“No problem!” My Ethiopian colleague smiled encouragingly. He had just welcomed me to the medical centre of Gondar University, in the north of Ethiopia, where I was to give a training. Then he showed me the computer room I was expected to use. I looked at the dodgy PCs and felt slightly concerned. The training’s e-learning tools were developed in the UK with the best intentions but not quite the same system requirements as in Africa. “What if we get a blackout?” I asked him. “We have a generator,” my colleague replied. “No problem!”
I work for the Geneva Foundation for Medical Education and Research, a non-profit organization focusing on sexual and reproductive health. My colleagues and I provide health professionals in developing countries with trainings and help them conduct and publish their research. We often work together with other organizations and institutions. In Ethiopia, I represented my NGO as well as Oxford University. I was expected to gather health professionals, facilitate a digital training on a certain complication of pregnancy and reward the participants with a certificate.

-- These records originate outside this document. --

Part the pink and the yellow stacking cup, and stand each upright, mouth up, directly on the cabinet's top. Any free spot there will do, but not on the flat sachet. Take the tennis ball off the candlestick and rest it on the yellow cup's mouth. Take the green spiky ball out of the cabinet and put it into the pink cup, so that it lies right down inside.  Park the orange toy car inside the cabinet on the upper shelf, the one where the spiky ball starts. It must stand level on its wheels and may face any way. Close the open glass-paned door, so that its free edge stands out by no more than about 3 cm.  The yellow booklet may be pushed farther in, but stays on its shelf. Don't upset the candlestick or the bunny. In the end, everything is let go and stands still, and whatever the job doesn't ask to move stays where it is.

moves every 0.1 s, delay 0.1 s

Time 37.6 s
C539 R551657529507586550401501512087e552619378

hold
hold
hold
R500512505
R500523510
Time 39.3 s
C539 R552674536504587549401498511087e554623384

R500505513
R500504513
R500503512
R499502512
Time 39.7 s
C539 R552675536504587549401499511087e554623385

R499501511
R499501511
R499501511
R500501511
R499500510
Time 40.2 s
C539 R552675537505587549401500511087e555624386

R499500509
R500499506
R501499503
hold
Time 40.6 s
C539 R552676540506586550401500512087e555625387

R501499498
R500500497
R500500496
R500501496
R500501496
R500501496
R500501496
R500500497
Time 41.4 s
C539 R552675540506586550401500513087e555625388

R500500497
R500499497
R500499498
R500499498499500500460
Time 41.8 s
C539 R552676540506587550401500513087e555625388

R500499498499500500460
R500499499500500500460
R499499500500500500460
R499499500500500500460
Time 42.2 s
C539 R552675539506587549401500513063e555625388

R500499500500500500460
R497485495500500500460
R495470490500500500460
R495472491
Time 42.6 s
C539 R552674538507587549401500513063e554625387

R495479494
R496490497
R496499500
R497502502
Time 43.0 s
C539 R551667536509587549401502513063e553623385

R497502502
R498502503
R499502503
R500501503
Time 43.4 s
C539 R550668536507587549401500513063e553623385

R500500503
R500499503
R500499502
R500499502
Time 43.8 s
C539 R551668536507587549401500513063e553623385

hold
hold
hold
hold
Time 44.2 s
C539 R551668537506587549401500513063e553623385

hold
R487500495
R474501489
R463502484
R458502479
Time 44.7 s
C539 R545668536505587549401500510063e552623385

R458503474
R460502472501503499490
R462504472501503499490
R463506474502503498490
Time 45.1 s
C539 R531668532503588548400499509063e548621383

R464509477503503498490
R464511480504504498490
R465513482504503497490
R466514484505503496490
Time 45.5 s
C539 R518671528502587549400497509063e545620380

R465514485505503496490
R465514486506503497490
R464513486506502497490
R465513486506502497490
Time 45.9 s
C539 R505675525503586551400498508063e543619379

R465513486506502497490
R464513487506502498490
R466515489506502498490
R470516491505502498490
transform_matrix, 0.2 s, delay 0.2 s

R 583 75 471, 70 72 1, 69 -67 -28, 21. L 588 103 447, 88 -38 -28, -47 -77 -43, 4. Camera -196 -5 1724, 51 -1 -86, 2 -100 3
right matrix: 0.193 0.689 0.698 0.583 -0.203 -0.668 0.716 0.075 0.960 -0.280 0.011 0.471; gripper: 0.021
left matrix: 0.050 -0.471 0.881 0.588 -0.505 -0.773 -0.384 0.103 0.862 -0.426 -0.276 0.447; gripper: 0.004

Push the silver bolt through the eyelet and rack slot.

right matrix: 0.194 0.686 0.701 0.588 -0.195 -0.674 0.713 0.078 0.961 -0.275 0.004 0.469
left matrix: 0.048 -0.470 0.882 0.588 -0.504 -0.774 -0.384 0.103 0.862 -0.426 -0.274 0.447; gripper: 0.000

There proved to be a few challenges. More people showed up than had inscribed for the trainings so there were not enough PCs available. Internet slowed down or halted completely. Plan B was to hand out CDs with the course material. But many computers lacked the software required for the training’s complicated graphs. Or the CD was not compatible with the brand-new Macintosh computers that had been donated by a well-wisher. Or passwords to allow updates were missing. Wireless keyboards and mice that didn’t match proved another problem. During my visit to Ethiopia, I became accustomed to running around in hot, stuffy computer rooms, explaining the course here, pointing out the proper side of a CD there and updating software everywhere. As soon as I had everything up and running, a blackout would mess things up. And generators never worked.
After the last training I sank to the floor. My Ethiopian colleague stooped over me. “That went really well,” he said casually. I nodded, panting and wiping the sweat of my brow. He shook his head. “Crazy Dutch girl.”